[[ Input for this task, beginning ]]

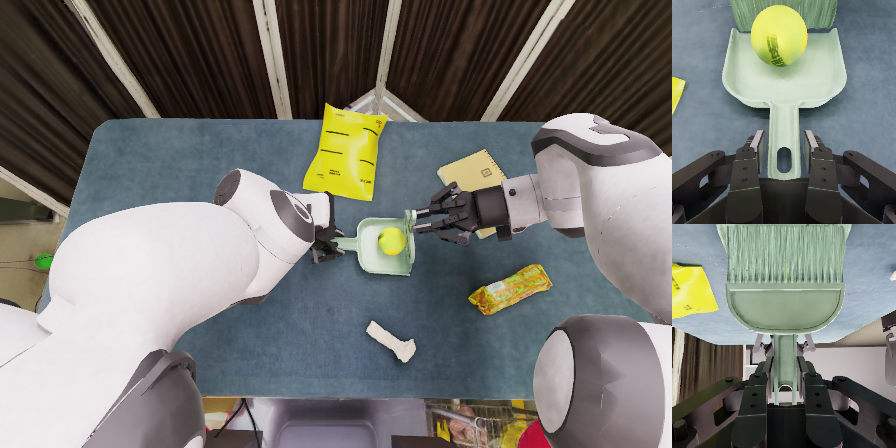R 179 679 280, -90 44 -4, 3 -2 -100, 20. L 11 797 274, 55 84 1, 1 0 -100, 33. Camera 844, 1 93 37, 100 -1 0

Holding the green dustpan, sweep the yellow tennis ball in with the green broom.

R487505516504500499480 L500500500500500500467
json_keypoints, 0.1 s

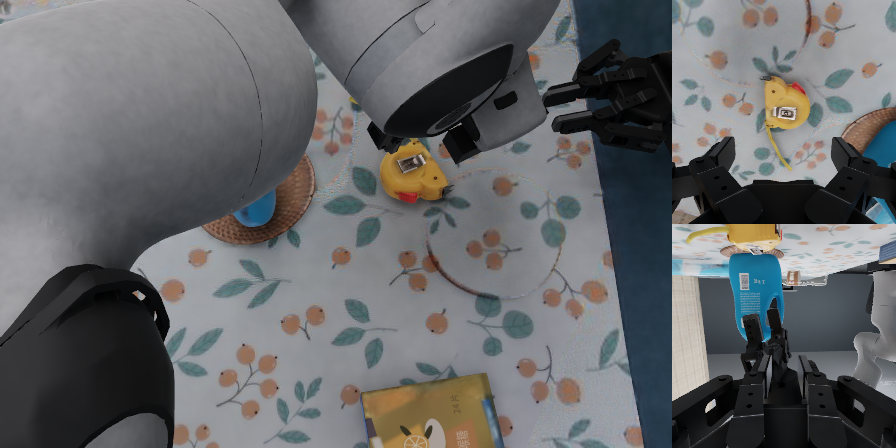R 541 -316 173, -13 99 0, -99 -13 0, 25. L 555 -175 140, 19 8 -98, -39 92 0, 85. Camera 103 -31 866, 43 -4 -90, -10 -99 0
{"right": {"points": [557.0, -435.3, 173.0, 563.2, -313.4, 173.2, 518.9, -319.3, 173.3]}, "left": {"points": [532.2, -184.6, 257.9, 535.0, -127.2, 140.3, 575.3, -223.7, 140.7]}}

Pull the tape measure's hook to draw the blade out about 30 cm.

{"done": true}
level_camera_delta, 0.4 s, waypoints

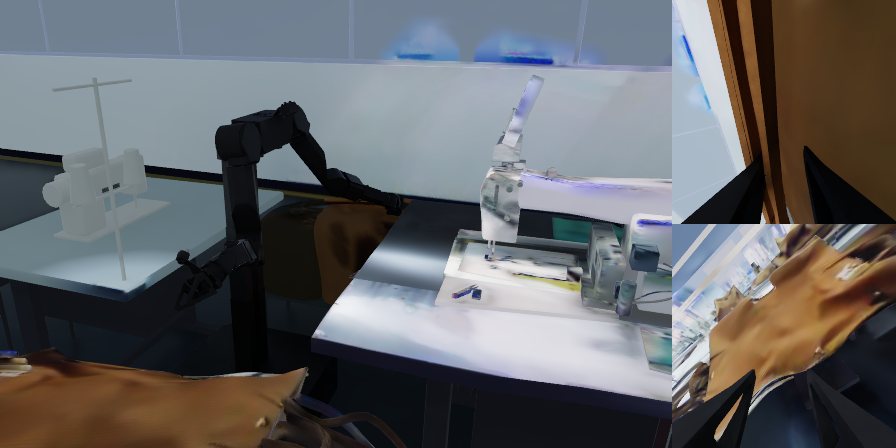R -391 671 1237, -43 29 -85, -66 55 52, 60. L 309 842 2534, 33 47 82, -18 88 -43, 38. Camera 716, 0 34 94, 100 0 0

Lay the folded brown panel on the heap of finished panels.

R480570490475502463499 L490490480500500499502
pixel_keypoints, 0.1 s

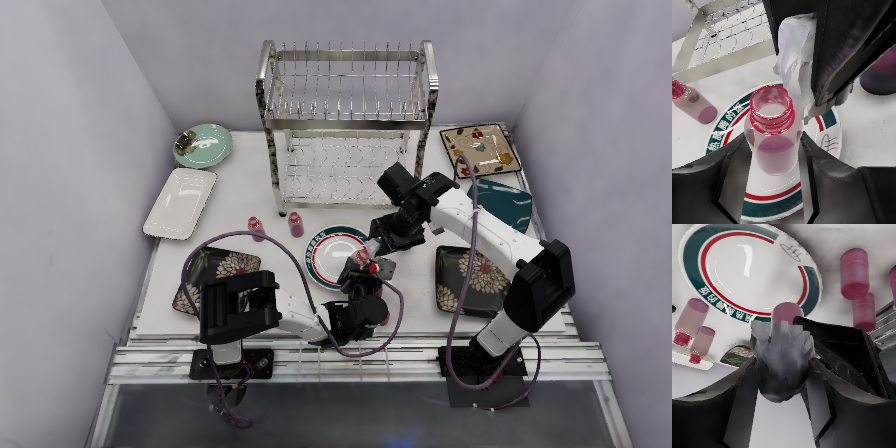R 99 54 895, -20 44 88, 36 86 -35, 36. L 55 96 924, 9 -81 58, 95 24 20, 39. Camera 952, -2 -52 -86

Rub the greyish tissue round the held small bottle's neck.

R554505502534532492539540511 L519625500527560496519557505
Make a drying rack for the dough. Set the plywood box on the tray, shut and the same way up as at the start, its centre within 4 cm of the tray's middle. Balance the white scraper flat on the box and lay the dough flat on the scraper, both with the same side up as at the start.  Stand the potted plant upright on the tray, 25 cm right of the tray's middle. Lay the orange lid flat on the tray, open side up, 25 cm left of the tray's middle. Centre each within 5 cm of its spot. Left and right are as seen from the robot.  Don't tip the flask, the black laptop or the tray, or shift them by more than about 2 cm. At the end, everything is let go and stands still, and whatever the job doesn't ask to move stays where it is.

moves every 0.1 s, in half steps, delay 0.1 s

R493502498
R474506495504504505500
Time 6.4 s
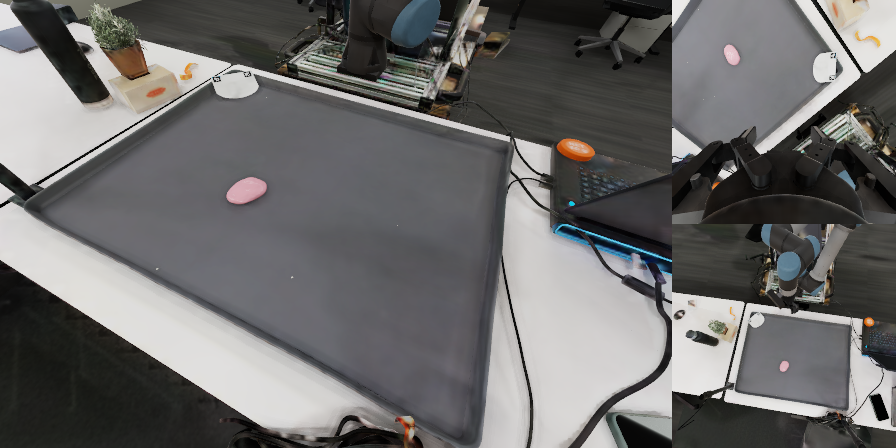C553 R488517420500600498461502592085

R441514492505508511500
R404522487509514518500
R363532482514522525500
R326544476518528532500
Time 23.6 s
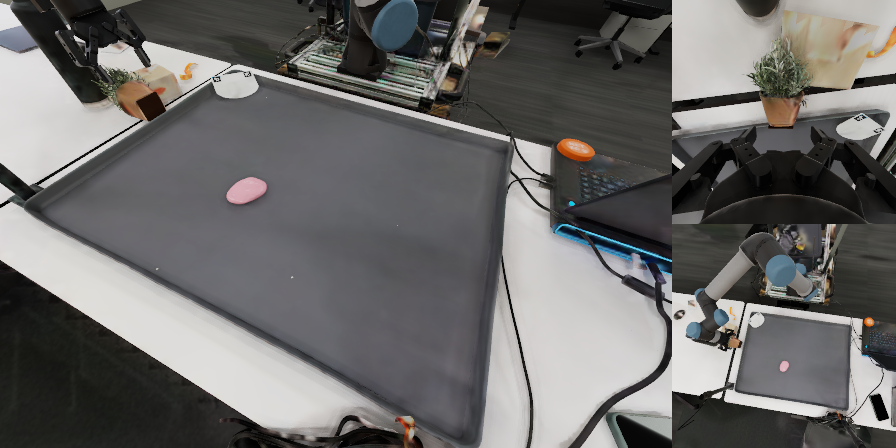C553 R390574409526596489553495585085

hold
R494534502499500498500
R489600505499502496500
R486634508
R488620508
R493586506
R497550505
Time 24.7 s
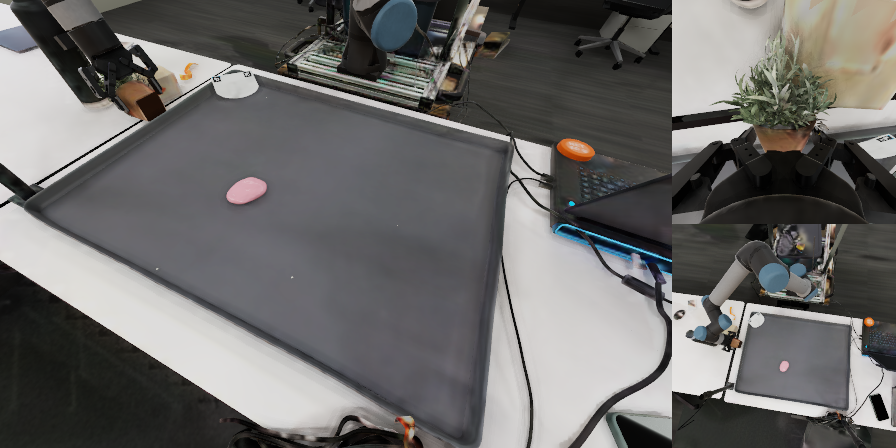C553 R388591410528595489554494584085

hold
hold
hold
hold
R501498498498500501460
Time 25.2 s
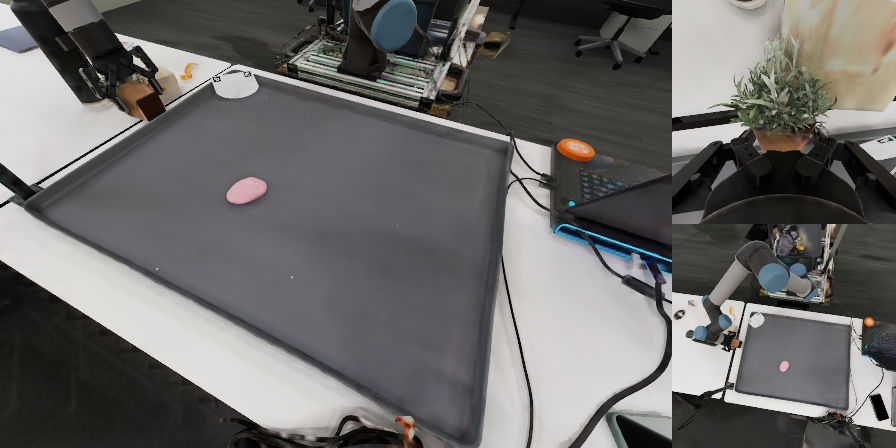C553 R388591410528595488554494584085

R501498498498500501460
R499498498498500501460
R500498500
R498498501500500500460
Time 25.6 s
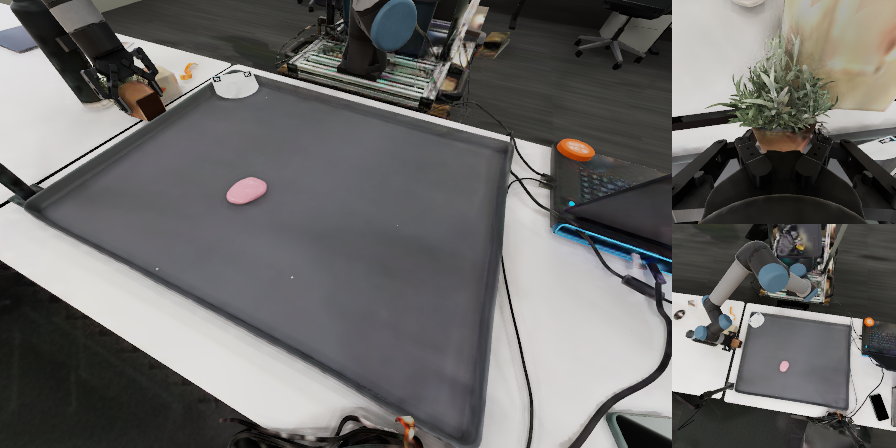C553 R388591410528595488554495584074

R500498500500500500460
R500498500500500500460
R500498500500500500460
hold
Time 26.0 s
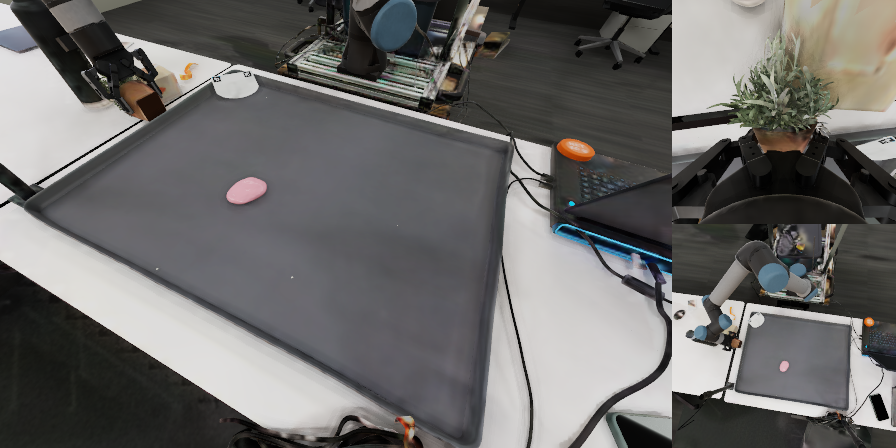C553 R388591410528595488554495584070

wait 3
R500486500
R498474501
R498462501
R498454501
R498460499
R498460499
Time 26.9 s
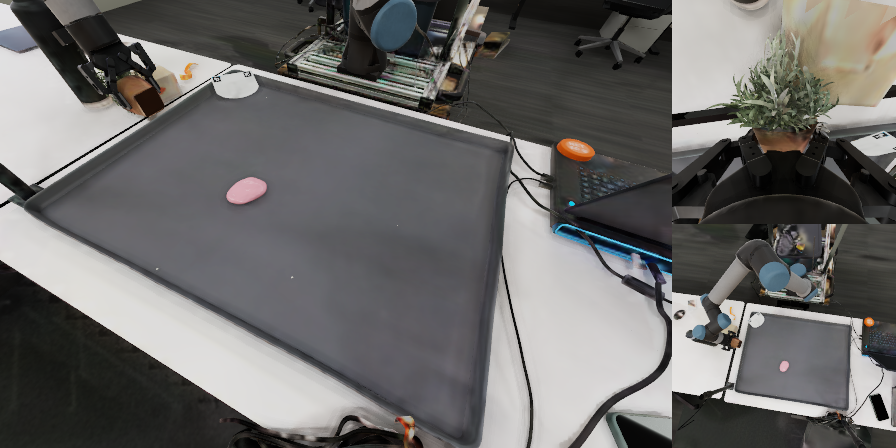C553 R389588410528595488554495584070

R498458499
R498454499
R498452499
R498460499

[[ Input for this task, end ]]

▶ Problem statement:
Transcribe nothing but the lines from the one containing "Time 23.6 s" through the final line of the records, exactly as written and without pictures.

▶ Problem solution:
Time 23.6 s
C553 R390574409526596489553495585085

hold
R494534502499500498500
R489600505499502496500
R486634508
R488620508
R493586506
R497550505
Time 24.7 s
C553 R388591410528595489554494584085

hold
hold
hold
hold
R501498498498500501460
Time 25.2 s
C553 R388591410528595488554494584085

R501498498498500501460
R499498498498500501460
R500498500
R498498501500500500460
Time 25.6 s
C553 R388591410528595488554495584074

R500498500500500500460
R500498500500500500460
R500498500500500500460
hold
Time 26.0 s
C553 R388591410528595488554495584070

wait 3
R500486500
R498474501
R498462501
R498454501
R498460499
R498460499
Time 26.9 s
C553 R389588410528595488554495584070

R498458499
R498454499
R498452499
R498460499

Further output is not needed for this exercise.